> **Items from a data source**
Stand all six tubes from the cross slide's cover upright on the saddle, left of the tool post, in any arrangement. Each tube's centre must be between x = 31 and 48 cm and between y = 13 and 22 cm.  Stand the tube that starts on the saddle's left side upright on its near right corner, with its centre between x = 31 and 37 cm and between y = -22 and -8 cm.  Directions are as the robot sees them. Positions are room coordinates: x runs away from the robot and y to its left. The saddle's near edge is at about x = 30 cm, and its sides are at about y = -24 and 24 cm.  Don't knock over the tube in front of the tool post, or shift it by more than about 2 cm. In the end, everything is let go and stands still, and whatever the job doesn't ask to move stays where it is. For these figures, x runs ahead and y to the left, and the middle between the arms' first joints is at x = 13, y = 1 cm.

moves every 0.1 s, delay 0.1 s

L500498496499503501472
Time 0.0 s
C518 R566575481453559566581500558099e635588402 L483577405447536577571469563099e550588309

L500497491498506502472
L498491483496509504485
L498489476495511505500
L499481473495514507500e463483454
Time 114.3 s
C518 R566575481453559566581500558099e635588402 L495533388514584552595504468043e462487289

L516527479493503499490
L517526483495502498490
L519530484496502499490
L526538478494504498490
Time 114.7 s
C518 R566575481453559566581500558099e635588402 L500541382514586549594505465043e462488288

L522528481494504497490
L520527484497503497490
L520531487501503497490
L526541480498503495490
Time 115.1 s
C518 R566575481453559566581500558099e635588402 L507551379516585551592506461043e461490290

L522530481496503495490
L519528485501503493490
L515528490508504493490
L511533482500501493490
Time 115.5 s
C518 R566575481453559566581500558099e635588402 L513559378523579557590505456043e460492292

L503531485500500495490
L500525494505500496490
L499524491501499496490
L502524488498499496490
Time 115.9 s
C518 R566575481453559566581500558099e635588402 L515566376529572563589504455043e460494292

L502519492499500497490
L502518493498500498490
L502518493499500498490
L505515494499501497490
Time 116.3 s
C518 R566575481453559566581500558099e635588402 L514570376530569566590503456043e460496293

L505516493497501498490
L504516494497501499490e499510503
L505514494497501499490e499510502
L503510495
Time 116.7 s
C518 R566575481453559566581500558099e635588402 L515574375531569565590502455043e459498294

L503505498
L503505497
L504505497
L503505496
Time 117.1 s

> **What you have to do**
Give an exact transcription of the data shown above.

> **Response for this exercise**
Stand all six tubes from the cross slide's cover upright on the saddle, left of the tool post, in any arrangement. Each tube's centre must be between x = 31 and 48 cm and between y = 13 and 22 cm.  Stand the tube that starts on the saddle's left side upright on its near right corner, with its centre between x = 31 and 37 cm and between y = -22 and -8 cm.  Directions are as the robot sees them. Positions are room coordinates: x runs away from the robot and y to its left. The saddle's near edge is at about x = 30 cm, and its sides are at about y = -24 and 24 cm.  Don't knock over the tube in front of the tool post, or shift it by more than about 2 cm. In the end, everything is let go and stands still, and whatever the job doesn't ask to move stays where it is. For these figures, x runs ahead and y to the left, and the middle between the arms' first joints is at x = 13, y = 1 cm.

moves every 0.1 s, delay 0.1 s

L500498496499503501472
Time 0.0 s
C518 R566575481453559566581500558099e635588402 L483577405447536577571469563099e550588309

L500497491498506502472
L498491483496509504485
L498489476495511505500
L499481473495514507500e463483454
Time 114.3 s
C518 R566575481453559566581500558099e635588402 L495533388514584552595504468043e462487289

L516527479493503499490
L517526483495502498490
L519530484496502499490
L526538478494504498490
Time 114.7 s
C518 R566575481453559566581500558099e635588402 L500541382514586549594505465043e462488288

L522528481494504497490
L520527484497503497490
L520531487501503497490
L526541480498503495490
Time 115.1 s
C518 R566575481453559566581500558099e635588402 L507551379516585551592506461043e461490290

L522530481496503495490
L519528485501503493490
L515528490508504493490
L511533482500501493490
Time 115.5 s
C518 R566575481453559566581500558099e635588402 L513559378523579557590505456043e460492292

L503531485500500495490
L500525494505500496490
L499524491501499496490
L502524488498499496490
Time 115.9 s
C518 R566575481453559566581500558099e635588402 L515566376529572563589504455043e460494292

L502519492499500497490
L502518493498500498490
L502518493499500498490
L505515494499501497490
Time 116.3 s
C518 R566575481453559566581500558099e635588402 L514570376530569566590503456043e460496293

L505516493497501498490
L504516494497501499490e499510503
L505514494497501499490e499510502
L503510495
Time 116.7 s
C518 R566575481453559566581500558099e635588402 L515574375531569565590502455043e459498294

L503505498
L503505497
L504505497
L503505496
Time 117.1 s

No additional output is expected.